With much difficulty he politely turned down offers to chat from
several girls with X’s in their name who were probably men anyways. He
found her quasi de-activated profile, the type that begins ***I Am Now
Seeing Someone. I Will Probably Not Be Checking The Site Often***
Her user name was Reviving__86. He couldn’t remember what book that
was from and so went to her “You Message Me If” page to see if she
mentioned anything about her username but no luck. He knew the novel
or at least the author was probably listed under the favorites section
but the corrosive mix of realizing he knew so little about his
girlfriend of six months and the tantalizing faces under the “You
might also like” section of the website dissolved his resolve to find
her name.

Instead he began reading messages from single Bi-Sexual Chicagoans and
straight girls from Elmhurst in open relationships. Deciding if being
Bi-Sexual meant they wouldn’t get offended when they checked other
girls out and if Fancy would ever consider an open relationship. He
figured it was worth a shot considering that as a straight upper
middle class white liberal she desperately needed something trendy to
identify with. He imagined that if he found the right girl he might be
able to convince her to start an open relationship.

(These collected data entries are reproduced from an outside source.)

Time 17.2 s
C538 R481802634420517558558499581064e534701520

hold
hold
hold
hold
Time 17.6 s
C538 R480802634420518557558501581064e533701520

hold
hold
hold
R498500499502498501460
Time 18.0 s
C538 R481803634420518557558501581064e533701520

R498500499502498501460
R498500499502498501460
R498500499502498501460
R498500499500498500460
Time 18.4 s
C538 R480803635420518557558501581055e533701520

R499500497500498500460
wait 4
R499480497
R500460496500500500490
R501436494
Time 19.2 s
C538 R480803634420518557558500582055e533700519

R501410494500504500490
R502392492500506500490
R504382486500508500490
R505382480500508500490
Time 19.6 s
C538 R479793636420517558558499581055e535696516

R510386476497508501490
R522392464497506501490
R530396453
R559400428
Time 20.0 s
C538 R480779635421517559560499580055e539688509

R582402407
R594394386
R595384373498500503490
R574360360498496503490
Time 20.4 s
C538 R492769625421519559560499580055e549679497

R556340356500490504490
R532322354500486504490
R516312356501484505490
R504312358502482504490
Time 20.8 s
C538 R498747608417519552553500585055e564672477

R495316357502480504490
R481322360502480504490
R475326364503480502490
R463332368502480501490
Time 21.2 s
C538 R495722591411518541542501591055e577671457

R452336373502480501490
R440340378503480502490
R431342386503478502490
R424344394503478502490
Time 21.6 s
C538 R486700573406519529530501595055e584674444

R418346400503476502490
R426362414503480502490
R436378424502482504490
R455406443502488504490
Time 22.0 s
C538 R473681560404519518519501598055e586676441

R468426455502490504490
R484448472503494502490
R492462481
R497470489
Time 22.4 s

Meanwhile, she talked her mom about how Ophelia was the perfect name
for her. Her boyfriend was Hamlet, torn between being the sensitive
thoughtful man she knew he was. The kind of man who could listen to
her emotional trouble’s and be supportive. And the emotionally shunted
man they idealized in Kansas or Nebraska or where ever he was from.
Her mother tried to say she shouldn’t wait for him to be the man he is
in her mind. Yet Fancy kept explaining that oh, at least in the movies
and on the blogs she reads, love hurts. Not everyone can be perfect
like her and Bob. She just doesn’t understand love in the digital age.